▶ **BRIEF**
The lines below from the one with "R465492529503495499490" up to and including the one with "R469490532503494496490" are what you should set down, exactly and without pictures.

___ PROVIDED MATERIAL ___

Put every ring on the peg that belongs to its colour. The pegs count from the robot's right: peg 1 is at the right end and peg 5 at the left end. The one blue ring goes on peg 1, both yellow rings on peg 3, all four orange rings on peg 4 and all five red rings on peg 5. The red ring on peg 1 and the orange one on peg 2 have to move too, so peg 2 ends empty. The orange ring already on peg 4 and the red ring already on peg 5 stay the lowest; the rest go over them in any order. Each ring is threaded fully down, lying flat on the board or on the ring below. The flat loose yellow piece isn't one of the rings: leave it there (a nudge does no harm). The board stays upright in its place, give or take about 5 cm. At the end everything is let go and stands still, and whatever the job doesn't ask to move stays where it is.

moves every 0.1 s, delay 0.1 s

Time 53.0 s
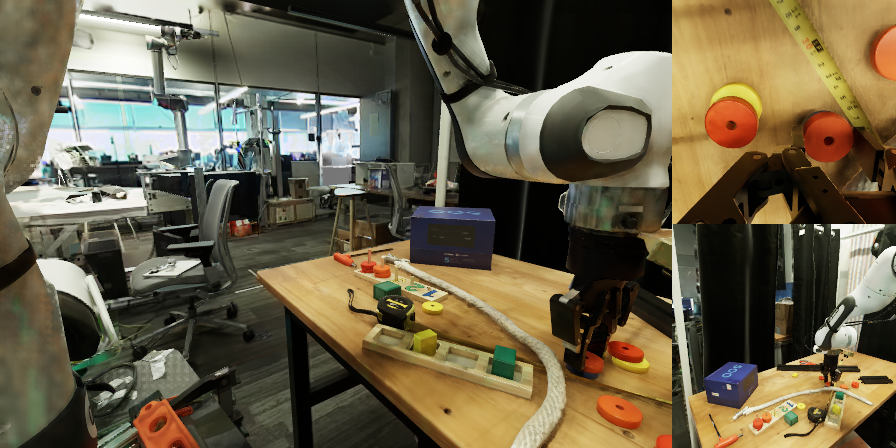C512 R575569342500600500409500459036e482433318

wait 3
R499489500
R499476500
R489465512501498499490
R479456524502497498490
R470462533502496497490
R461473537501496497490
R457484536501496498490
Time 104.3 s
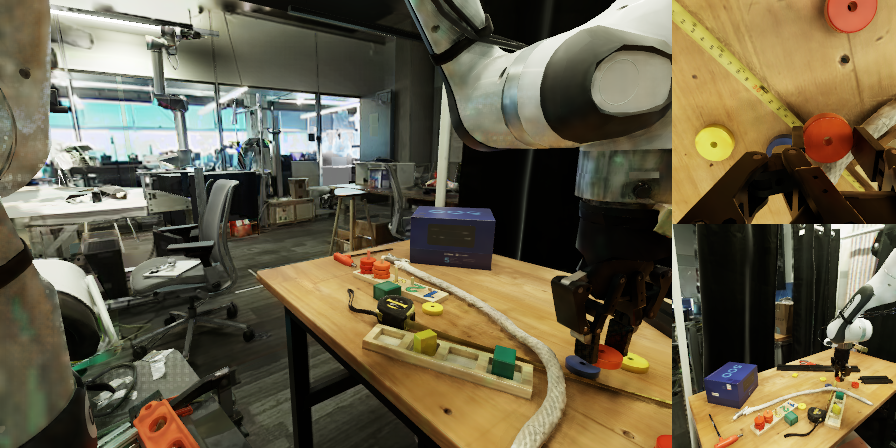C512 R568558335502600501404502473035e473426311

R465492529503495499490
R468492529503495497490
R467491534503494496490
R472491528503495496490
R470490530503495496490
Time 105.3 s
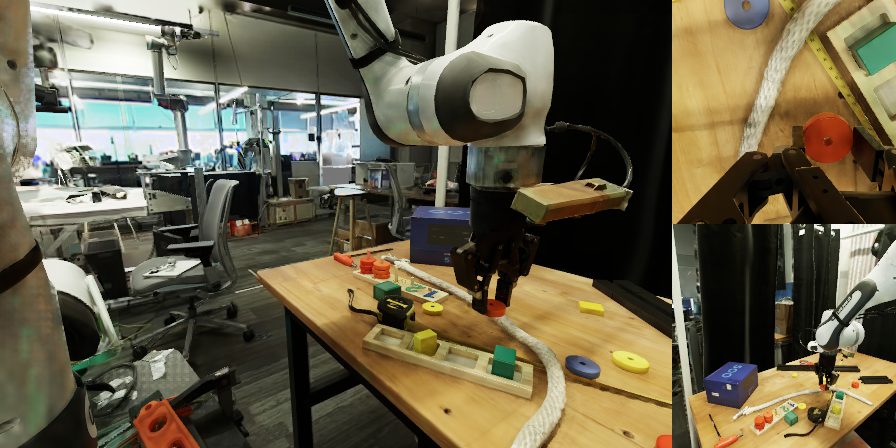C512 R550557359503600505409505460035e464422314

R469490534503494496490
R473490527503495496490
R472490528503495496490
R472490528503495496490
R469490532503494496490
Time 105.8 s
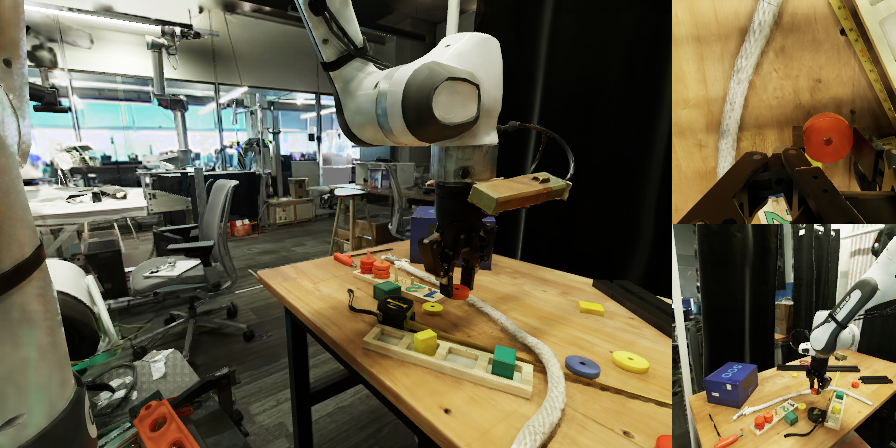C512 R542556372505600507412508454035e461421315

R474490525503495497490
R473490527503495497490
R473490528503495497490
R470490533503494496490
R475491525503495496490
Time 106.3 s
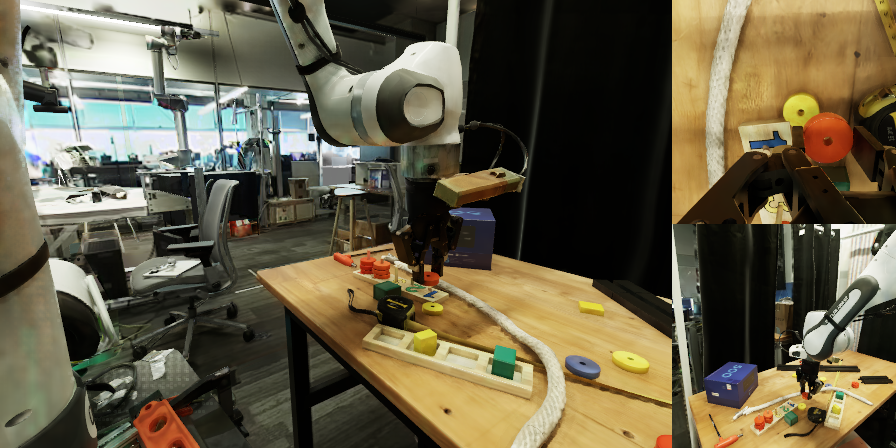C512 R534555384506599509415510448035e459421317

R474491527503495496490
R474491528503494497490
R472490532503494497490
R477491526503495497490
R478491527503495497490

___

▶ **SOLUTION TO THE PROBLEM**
R465492529503495499490
R468492529503495497490
R467491534503494496490
R472491528503495496490
R470490530503495496490
Time 105.3 s
C512 R550557359503600505409505460035e464422314

R469490534503494496490
R473490527503495496490
R472490528503495496490
R472490528503495496490
R469490532503494496490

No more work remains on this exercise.